According to the United States Census Bureau, Canada is one of the top US trading partners and false allegations about trade relations cause friction between the two countries and take toll on Canadian companies, currently facing risk of significant financial losses. Crude oil is one of America’s largest imports to Canada. With the discovery of oil fields in Texas, Canadian imports of this commodity rose from $318 million in 2012 to an astounding amount of $7.3 billion in 2014. If the USA were to impose limitations on oil import/export, oil prices will go up drastically. Also, Canada exports 90 per cent of its steel to the USA and plays a significant role in American aluminium industry. The newest US tax reform implemented on January 1, 2018 focuses on lower corporate rates, immediate expensing, limiting use of net operating losses and many other factors included in the final bill known as the Tax Cuts & Jobs Act (TCJA).

Over the years, the USA has been very competitive when it comes to taxation due to absence of federal consumption tax and a relatively small personal income tax. On the plus side, TCJA is expected to provide economic boost. However, experts now point out that Canadian companies may no longer be able to outbid US competition on the basis of tax advantages. Additional concern is high probability that Canadian companies such as FirstService, New Flyer Industries, Kinaxis, Winpak, Stantec and other businesses that have significant percentage of overall revenue shares in the USA may migrate their production and services down south. The bill ultimately shifts competitiveness paradigm in the North America, causing distress among Canadian business owners, already reflected in fluctuation on Canadian Stock Market. And the introduction of import tariffs as outlined in the amendments to the North American Free Trade Agreement can impact the interconnected US-Canada supply chain. On the top of that, the Financial Times reports that recent tax system changes may bring double taxation on some Canadian citizens, especially the ones who are dual citizens earning their income in Canada or who own real estate in the USA.

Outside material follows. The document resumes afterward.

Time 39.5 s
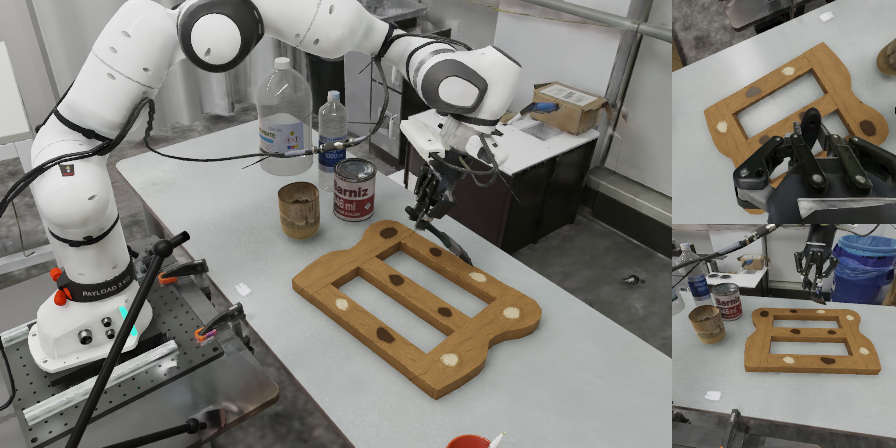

President Donald Trump does not stop on Canadian tariffs, though. Recent news about the threat of imposing 25 per cent tariffs and border tax on Chinese exports has made the world concerned about the future of international trade. And China’s speedy retaliation by targeting US auto, aviation and soybeans industries left global financial markets count their losses. All signs show that the international game of trades is just beginning.